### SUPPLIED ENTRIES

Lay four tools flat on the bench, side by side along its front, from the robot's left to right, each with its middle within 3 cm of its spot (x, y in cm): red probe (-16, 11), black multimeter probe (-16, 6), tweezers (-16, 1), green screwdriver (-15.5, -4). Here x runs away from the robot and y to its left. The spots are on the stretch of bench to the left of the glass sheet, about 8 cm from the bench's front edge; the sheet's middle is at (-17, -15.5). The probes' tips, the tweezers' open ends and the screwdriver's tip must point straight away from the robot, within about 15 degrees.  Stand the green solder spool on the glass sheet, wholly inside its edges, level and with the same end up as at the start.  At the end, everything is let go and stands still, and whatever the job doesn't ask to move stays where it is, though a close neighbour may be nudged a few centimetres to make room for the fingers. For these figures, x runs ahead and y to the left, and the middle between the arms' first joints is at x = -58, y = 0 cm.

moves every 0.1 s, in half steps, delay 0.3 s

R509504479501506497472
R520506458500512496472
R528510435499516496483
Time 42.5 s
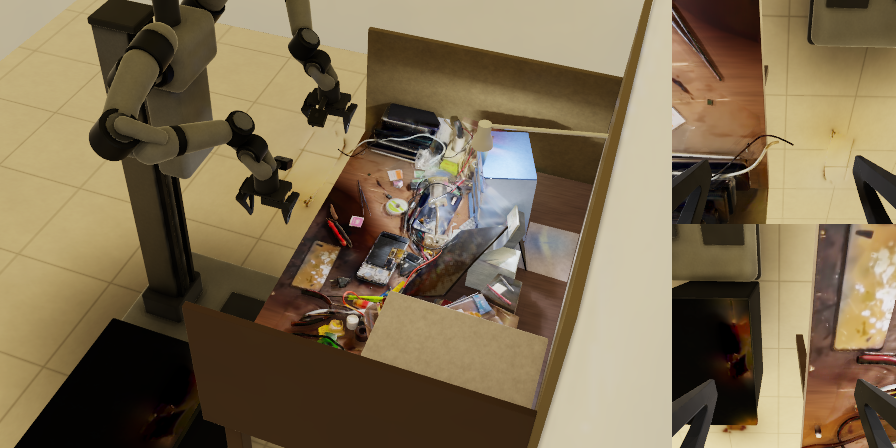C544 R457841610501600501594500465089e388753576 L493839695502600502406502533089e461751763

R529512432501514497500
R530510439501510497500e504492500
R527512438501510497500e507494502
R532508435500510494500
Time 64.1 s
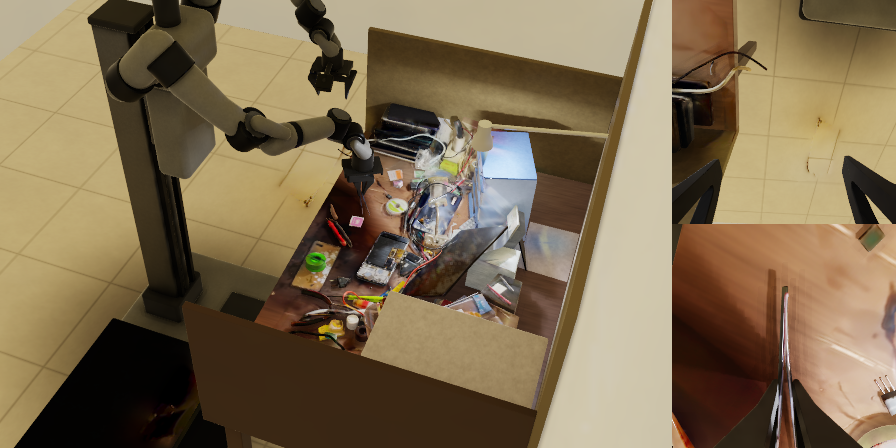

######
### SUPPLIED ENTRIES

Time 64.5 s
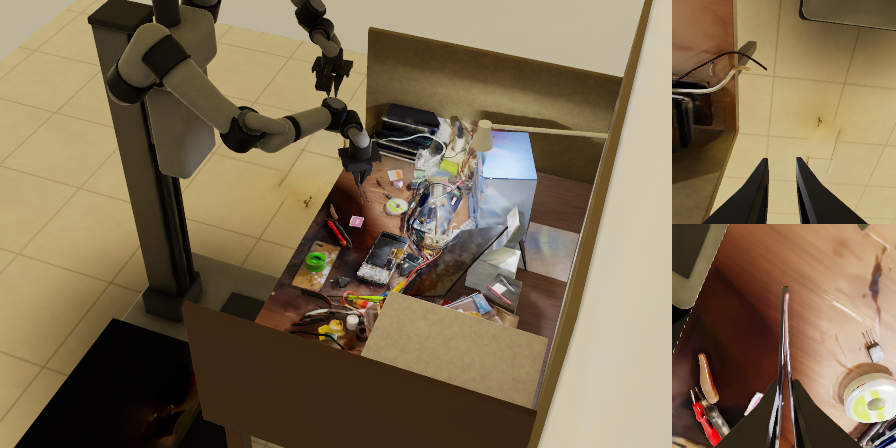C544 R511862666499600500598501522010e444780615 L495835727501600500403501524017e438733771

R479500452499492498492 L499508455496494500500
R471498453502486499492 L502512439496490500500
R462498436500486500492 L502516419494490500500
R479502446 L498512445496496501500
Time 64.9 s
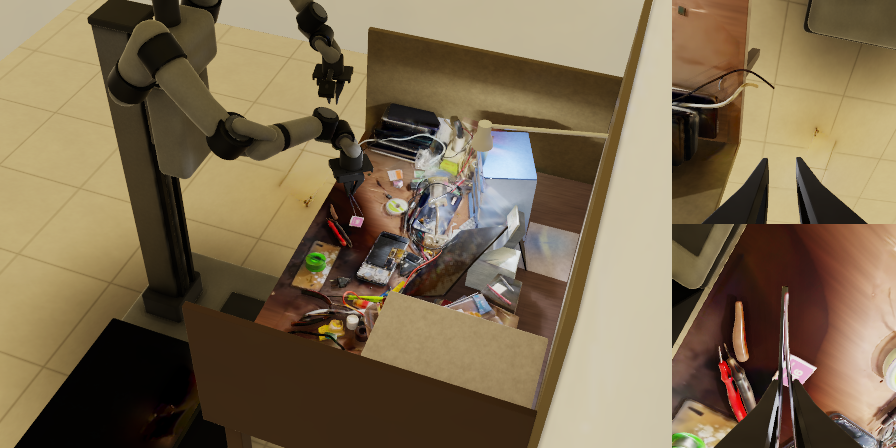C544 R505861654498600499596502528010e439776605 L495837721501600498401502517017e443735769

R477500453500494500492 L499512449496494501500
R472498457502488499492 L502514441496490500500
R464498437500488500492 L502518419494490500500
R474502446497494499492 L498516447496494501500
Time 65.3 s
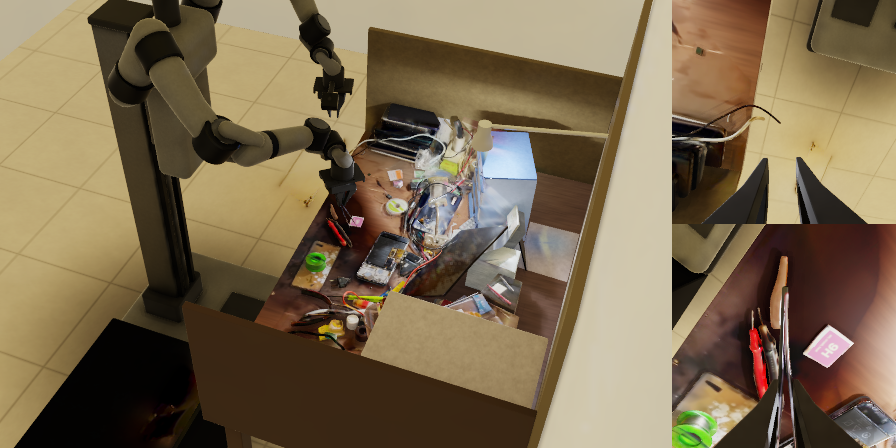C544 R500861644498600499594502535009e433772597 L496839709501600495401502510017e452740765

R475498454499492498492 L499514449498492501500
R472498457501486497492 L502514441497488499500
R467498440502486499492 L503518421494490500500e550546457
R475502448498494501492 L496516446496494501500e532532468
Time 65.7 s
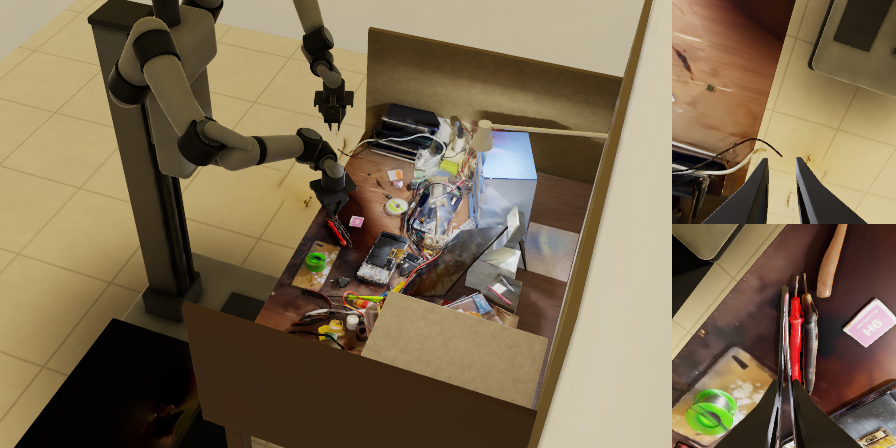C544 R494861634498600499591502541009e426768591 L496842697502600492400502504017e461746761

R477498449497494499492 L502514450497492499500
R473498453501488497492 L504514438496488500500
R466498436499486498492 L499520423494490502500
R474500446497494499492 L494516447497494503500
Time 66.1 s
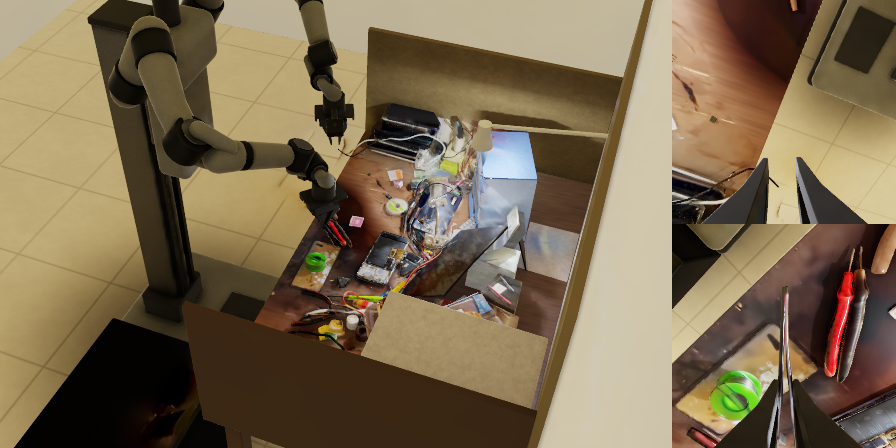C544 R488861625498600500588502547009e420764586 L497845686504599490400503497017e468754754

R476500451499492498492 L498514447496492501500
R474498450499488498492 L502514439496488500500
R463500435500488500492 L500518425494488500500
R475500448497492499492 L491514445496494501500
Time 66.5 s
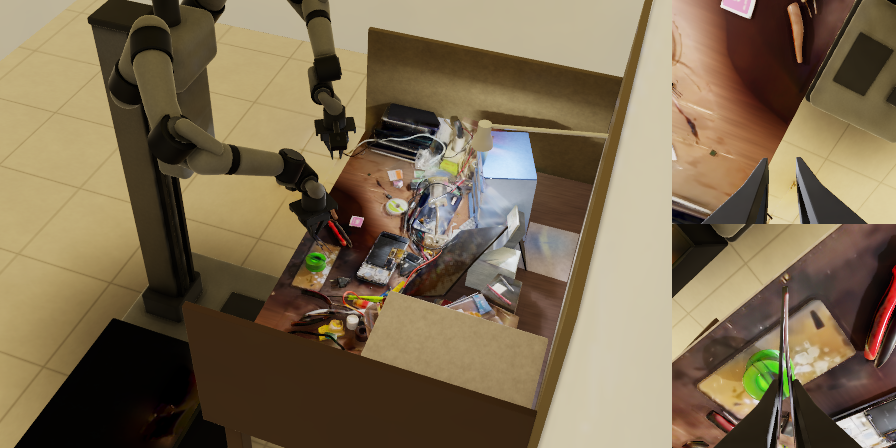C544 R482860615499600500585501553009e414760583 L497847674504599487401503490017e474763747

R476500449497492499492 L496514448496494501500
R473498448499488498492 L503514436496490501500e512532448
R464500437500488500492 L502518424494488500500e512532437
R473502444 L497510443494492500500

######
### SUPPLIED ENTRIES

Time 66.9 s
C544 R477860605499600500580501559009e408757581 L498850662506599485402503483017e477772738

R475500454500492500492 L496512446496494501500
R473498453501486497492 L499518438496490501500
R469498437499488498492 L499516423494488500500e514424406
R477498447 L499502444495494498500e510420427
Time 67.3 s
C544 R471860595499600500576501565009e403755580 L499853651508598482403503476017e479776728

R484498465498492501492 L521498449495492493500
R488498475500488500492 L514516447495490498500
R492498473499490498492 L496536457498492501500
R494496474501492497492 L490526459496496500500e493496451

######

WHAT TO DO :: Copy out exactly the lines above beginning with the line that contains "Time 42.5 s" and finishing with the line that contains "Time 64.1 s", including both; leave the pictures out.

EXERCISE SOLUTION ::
Time 42.5 s
C544 R457841610501600501594500465089e388753576 L493839695502600502406502533089e461751763

R529512432501514497500
R530510439501510497500e504492500
R527512438501510497500e507494502
R532508435500510494500
Time 64.1 s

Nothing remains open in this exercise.